И напротив, «прямо противоположный метод творчества свойствен был, например, романтику революционной немецкой буржуазии – Шиллеру»[296].

Герои Шиллера Вильгельм Тель и Карл Моор, по Фадееву, лишь «на каждом шагу декламируют о свободе». Но стоит с них снять героические одежды и вдуматься в их декламации, «и перед вами вырастает фигура революционного немецкого лавочника, крики которого о свободе прикрывают основное для лавочника желание – свободы торговли»[297].

В творчестве немецкого романтика «буржуа» возвышает «и поэтизирует себя «мистифицирующей манерой изложения». В этом состоит художественный метод Шиллера»[298], определяемый Фадеевым как «идеалистический художественный метод».

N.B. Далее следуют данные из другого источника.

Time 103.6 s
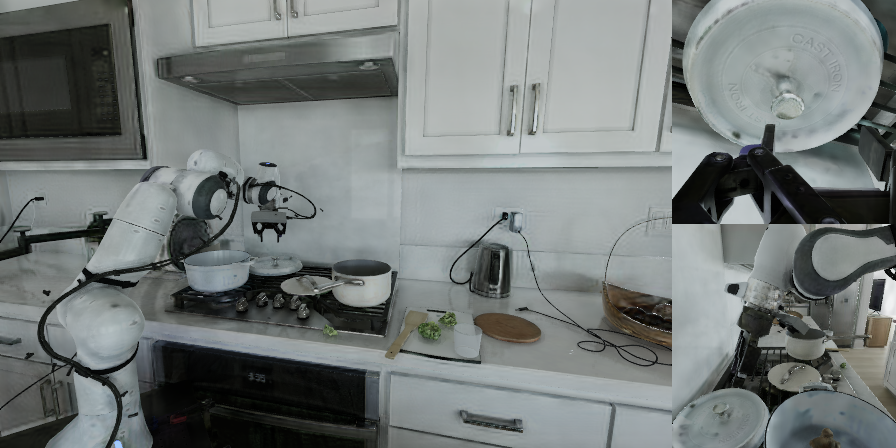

Фадеев полностью отвергает романтический метод и заявляет, что передовой художник пролетариата не пойдет «по линии мистифицирования действительности», «по линии выдумывания героической личности, «как рупора духа времени», «по линии «нас возвышающего обмана»; он не пойдет по этим линиям потому, что «пролетариат не заинтересован в том, чтобы надевать на действительность маску, изобретать несуществующих «героев». Пролетариату незачем это делать, ибо он не собирается «навеки» закреплять свое господство, создать какую-то новую форму эксплуатации и угнетения, а ведет борьбу в интересах освобождения всего человечества от всех видов эксплуатации и угнетения»[299]. Именно поэтому он заинтересован в самом трезвом взгляде на действительность, в самом глубоком раскрытии ее закономерностей.

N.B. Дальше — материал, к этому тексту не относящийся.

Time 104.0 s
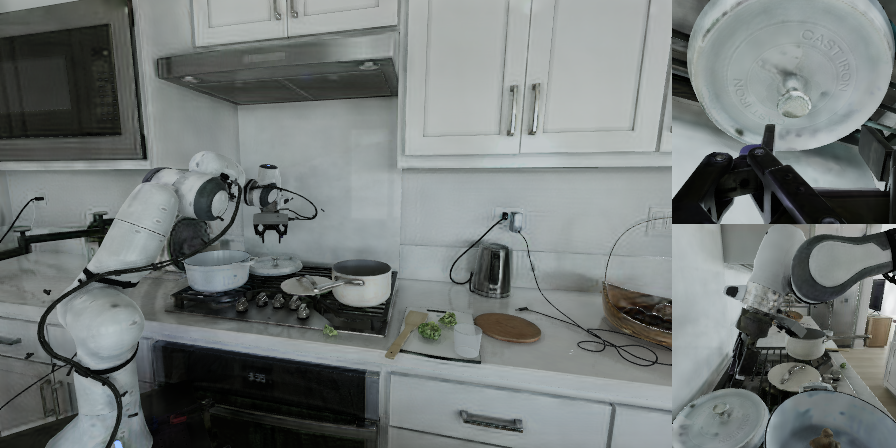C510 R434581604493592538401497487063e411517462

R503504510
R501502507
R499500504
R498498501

Реализм прошлого ближе нам, говорит Фадеев, но «в отличие от великих реалистов прошлого художник пролетариата будет видеть процесс развития общества и основные силы, движущие этим процессом и определяющие его развитие, т. е. он сможет и будет изображать рождение нового в старом, завтрашнего в сегодняшнем, борьбу и победу нового над старым. Но это значит, что такой художник больше, чем какой-либо художник в прошлом, будет не только объяснять мир, но сознательно служить делу изменения мира»[300].

Фадеев вступает в полемику с критиком Секкерской, отстаивавшей романтику. Этот спор, возникший в 1929 году, имеет особое значение. Через двадцать лет Фадеев окажется на позиции Секкерской и будет защищать романтику ее же доводами. А сейчас он решительно не согласен с ней: «Мы, видите ли, стоим за реализм, за изображение людей такими, «каковы они есть», а нам следовало бы прибавить еще и «романтики», т. е. изображать людей такими, какими они «должны быть», – иронизирует Фадеев. – Секкерская, к сожалению, понимает «романтику» не по Марксу, т. е. не как опоэтизирование и мистифицирование ложной, банальной и поверхностнейшей видимости вещей, а понимает «романтику» по-школьному, как понимали ее старые профессора-литераторы: реализм, дескать, – это когда дается то, что есть; романтизм – то, что «должно быть». Она берет эти вульгарные школьные определения и сначала механически противопоставляет их друг другу, а потом механически соединяет их, и ей кажется, что она производит их «диалектическое снятие»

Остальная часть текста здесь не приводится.